Lindsey Hand was one of those students. The 23-year-old graduated in December 2016 with a degree in history and plans to teach at the high school level. “A lot of people told me along the way that a history degree was useless unless I wanted to teach. But the joke’s on them, because that’s exactly what I want to do.”

Hand says she didn’t want to major in education because it limited her to learning how to develop lesson plans and classes on books for children. “I mean obviously I’ve had to learn that stuff, but it wasn’t what I wanted to spend four years doing.”

If education has fallen out of favor as a top-three most popular major for UTEP women, what has taken its place? For the three years of available data, from 2013 to 2015, the order of most popular majors for women has been nursing at the top, psychology in the middle and business at number three.

At UTEP, business has been in the top three most popular majors for women almost every year for the past 10 years, except for 2014, when biological sciences edged out business to take the third highest spot.

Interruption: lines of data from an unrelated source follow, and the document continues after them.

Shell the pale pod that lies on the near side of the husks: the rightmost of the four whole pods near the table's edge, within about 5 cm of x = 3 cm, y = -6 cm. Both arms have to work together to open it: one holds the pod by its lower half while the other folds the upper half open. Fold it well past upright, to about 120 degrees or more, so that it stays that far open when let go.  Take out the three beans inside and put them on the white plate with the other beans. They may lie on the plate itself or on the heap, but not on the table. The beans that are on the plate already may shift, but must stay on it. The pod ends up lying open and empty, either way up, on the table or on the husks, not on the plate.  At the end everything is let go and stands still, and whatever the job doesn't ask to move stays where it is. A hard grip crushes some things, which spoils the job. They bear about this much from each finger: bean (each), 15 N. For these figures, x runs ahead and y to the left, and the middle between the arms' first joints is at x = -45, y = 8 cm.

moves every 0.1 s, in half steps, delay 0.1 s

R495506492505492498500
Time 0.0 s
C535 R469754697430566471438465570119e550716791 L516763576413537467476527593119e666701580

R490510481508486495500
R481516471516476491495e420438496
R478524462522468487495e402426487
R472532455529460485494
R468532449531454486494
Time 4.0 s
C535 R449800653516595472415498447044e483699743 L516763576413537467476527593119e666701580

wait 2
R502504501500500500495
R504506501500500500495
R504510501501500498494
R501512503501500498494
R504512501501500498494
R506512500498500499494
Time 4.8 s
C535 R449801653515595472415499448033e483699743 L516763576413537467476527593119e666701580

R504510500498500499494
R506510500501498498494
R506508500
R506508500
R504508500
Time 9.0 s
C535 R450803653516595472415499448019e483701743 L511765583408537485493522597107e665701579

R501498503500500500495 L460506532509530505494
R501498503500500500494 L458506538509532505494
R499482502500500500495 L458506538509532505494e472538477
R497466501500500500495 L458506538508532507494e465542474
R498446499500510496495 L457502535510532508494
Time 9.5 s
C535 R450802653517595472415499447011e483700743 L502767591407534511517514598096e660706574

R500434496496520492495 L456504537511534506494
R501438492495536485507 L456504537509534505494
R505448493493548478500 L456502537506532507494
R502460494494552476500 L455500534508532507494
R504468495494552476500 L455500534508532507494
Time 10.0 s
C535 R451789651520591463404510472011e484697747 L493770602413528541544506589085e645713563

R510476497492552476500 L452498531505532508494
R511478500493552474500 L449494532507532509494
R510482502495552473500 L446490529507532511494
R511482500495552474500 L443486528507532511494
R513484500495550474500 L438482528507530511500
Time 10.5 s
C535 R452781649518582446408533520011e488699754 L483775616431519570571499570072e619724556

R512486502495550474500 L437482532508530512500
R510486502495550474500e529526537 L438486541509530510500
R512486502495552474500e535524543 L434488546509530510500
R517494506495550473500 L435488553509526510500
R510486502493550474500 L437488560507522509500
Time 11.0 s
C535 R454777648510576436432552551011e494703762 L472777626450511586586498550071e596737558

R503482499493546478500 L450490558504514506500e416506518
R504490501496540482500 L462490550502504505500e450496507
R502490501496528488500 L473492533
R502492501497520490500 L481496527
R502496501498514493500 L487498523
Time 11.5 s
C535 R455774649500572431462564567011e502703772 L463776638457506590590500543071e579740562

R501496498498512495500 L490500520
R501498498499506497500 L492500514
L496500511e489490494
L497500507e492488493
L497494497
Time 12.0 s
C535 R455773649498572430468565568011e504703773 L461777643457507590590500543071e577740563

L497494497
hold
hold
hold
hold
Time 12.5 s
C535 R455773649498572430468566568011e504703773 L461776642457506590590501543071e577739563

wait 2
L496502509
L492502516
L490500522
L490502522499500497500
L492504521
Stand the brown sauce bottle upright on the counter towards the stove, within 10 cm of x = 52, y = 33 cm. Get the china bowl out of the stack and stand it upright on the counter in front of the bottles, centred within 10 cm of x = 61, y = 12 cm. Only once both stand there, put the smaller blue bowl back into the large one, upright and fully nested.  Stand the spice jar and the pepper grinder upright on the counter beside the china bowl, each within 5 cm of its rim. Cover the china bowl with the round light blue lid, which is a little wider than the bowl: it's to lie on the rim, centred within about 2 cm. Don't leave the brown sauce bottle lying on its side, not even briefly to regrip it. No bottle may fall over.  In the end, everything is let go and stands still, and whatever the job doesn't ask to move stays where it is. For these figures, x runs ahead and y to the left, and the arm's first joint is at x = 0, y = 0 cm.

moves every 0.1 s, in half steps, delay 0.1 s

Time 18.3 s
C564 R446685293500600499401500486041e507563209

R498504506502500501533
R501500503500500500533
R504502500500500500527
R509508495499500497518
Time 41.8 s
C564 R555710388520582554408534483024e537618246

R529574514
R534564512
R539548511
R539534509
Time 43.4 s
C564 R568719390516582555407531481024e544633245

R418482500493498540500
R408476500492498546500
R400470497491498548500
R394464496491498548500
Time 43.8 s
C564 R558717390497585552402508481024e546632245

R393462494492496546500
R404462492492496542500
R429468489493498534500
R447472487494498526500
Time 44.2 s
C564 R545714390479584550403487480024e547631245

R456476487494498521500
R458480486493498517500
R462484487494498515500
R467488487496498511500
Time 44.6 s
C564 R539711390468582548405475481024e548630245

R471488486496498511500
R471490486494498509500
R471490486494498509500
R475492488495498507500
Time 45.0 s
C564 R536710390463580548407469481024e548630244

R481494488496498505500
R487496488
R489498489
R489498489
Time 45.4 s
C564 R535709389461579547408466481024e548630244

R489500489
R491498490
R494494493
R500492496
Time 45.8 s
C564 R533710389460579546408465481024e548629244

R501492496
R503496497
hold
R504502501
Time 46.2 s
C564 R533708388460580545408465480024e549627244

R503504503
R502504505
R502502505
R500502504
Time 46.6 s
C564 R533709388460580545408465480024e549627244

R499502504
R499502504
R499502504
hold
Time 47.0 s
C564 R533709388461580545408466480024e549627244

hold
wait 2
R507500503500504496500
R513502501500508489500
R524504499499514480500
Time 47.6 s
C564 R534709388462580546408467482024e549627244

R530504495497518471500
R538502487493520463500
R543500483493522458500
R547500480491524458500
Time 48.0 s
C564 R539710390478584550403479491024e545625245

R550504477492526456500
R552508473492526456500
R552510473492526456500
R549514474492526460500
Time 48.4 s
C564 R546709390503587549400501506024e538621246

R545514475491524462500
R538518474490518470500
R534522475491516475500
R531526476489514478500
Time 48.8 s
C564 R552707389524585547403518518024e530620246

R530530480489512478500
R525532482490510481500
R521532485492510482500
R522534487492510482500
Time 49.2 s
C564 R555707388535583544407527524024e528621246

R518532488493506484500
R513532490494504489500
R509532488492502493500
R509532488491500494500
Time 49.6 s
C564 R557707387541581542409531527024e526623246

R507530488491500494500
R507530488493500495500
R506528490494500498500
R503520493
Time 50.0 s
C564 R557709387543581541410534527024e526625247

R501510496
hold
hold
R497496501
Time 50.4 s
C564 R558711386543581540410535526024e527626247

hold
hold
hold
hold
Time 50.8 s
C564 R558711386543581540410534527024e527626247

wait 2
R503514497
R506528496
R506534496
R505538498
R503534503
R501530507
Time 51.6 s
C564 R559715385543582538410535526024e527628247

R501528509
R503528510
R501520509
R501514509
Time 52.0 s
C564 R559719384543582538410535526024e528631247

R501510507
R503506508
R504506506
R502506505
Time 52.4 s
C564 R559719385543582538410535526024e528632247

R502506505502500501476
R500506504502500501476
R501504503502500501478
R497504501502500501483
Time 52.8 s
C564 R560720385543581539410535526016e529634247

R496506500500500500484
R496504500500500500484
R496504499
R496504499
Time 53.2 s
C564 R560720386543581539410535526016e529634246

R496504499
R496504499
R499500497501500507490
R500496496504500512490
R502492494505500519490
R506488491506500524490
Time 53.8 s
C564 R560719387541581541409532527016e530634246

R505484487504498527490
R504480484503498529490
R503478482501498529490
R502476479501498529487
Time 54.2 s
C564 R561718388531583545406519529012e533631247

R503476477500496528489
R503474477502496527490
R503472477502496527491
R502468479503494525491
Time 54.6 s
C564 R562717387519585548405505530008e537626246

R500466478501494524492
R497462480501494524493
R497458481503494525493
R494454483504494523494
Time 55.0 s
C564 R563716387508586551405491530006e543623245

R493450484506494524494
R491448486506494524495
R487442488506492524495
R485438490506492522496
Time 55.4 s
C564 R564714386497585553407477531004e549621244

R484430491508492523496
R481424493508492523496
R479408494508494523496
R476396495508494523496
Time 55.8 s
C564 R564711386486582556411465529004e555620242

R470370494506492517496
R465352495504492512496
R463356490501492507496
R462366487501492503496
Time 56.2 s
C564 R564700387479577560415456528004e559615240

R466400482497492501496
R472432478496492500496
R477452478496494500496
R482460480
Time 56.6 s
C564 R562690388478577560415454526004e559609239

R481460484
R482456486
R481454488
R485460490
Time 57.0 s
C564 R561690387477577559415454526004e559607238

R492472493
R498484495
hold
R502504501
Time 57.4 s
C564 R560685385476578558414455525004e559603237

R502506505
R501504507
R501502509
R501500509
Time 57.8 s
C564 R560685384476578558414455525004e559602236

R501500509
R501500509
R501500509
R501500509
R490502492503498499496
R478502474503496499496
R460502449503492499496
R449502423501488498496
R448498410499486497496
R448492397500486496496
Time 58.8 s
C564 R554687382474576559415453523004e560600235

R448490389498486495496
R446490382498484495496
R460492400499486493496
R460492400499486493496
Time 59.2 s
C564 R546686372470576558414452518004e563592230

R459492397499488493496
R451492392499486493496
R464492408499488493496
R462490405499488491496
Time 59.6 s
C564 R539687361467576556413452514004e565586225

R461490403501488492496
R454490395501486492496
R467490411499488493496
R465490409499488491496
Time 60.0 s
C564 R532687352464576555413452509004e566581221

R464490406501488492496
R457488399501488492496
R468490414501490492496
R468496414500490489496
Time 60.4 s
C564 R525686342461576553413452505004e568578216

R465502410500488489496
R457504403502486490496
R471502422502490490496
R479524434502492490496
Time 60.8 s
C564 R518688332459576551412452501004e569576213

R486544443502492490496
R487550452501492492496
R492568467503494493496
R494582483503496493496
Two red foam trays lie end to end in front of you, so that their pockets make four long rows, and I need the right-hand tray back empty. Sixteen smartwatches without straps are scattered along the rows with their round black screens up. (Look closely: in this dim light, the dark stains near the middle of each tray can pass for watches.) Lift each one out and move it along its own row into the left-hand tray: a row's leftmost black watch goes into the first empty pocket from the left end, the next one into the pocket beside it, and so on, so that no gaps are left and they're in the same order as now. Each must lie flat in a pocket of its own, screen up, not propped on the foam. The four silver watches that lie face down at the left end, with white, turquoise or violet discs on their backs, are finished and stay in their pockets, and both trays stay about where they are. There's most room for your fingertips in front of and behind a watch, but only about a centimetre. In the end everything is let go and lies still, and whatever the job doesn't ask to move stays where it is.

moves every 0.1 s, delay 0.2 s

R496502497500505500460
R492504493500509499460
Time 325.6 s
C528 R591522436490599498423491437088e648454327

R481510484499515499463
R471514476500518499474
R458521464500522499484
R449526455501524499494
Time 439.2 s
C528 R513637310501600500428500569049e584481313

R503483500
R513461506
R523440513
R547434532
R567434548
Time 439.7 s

Castro says the business-related majors have remained popular among all students because it is a desirable skill-set to employers. “Every single entity needs someone with a business background,” she said.

UTEP business student Kimberly Rayos explains one reason for the staying power of the business major: “I wanted to do business because I knew it was a good degree for a lot of careers.”

When she graduatesdin December with her business degree, she expected to be qualified to work in finance, sales, consulting, marketing or even management positions.

Rayos started at UTEP in the nursing program but switched to business because she felt it was a better fit. “I started in nursing because I had friends doing it and I thought it would be good for me because I like helping people. But I realized there were other things I could study and still find some way to help people.”

The popularity of education, business and nursing may have changed over time, but women in these fields agree it’s not popularity that attracted them to their major.

UTEP alumna Denise Elliot graduated in 2014 from UTEP’s nursing program and currently works as a pediatric nurse in San Antonio, TX. She said the gender gap in nursing doesn’t surprise her.

“Honestly it was something everyone noticed in classes, and something I notice in the hospital I work at now. There just aren’t as many male nurses as female nurses,” she said.

In 2014 at UTEP, nursing students made up 14.3 percent of the female undergraduate population, but 5.2 percent of the males.

A 2014 University of California San Francisco study published in the Journal of the American Medical Association, found that even though women vastly outnumber men in the nursing field, male nurses get paid more than than female nurses.

The researchers analyzed data from a government survey of nurses and the U.S. Census Bureau from 1990-2010 and found that about 10 percent of the more than two million registered nurses nationwide were men, compared to 1970 when only some three percent of nurses were men.

Researchers also found that while the average salary for both genders has increased since 1988, the pay gap has remained the same. On average, male nurses earn $5,000 more per year than female nurses, one of the smallest pay gaps among men and women, but one that could amount up to $150,000 over a long career, the study found.

In spite of the gender pay gap for nurses, Elliot says she is more than happy with her nursing education at UTEP. “I love my job, I love helping little babies every day. There’s hard parts, but I’m still grateful to UTEP for what I learned.”